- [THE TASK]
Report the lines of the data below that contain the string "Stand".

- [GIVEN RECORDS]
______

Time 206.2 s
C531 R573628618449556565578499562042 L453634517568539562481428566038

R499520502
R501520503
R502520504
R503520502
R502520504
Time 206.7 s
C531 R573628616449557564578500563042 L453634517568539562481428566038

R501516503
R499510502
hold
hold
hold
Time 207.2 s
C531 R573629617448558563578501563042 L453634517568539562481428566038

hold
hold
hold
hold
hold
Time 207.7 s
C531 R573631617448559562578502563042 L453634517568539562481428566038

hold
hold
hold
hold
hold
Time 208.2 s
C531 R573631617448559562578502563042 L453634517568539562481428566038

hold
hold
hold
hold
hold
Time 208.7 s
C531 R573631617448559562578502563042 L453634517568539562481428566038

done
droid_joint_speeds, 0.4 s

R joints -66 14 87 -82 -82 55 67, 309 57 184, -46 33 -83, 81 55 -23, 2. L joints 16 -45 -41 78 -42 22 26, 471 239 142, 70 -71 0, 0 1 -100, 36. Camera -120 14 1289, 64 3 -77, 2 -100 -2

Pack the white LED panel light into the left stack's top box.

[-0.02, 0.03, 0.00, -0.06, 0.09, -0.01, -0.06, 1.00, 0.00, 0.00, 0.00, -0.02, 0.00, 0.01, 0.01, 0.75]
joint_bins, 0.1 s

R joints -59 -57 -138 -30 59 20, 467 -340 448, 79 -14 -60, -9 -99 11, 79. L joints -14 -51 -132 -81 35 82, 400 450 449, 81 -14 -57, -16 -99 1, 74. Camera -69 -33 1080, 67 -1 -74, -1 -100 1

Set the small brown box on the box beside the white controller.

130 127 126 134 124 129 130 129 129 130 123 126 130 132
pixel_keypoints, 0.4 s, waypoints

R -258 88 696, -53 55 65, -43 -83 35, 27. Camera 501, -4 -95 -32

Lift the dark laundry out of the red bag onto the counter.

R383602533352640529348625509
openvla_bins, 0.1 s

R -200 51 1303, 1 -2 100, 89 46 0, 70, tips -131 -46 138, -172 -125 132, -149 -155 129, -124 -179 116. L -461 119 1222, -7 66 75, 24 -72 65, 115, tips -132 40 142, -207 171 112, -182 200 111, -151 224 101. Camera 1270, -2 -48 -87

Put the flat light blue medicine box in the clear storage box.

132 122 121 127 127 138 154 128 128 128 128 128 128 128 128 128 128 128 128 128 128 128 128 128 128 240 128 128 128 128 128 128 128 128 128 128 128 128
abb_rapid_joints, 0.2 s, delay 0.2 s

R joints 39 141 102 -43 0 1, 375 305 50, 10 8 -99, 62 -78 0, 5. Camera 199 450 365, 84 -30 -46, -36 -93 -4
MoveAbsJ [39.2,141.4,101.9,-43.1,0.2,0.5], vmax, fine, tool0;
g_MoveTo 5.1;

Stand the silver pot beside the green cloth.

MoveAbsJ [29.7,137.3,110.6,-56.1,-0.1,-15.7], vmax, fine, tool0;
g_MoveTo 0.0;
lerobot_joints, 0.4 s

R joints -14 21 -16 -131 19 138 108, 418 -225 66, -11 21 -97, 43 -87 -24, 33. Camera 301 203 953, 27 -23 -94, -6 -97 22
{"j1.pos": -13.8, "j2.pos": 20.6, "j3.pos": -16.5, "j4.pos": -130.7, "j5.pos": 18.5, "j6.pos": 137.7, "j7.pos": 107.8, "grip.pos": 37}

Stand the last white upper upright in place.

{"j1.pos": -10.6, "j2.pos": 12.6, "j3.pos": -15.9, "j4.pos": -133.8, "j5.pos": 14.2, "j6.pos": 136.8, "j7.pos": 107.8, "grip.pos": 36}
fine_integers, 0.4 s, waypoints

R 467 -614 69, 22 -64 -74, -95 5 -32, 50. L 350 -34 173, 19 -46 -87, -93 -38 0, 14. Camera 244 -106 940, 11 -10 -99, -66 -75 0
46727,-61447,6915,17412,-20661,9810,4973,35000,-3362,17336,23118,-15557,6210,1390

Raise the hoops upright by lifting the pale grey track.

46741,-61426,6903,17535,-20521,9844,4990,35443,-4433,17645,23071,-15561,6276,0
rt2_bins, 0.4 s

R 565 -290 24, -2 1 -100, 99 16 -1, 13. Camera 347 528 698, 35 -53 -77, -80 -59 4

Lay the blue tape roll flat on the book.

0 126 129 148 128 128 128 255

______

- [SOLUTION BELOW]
Stand the silver pot beside the green cloth.
Stand the last white upper upright in place.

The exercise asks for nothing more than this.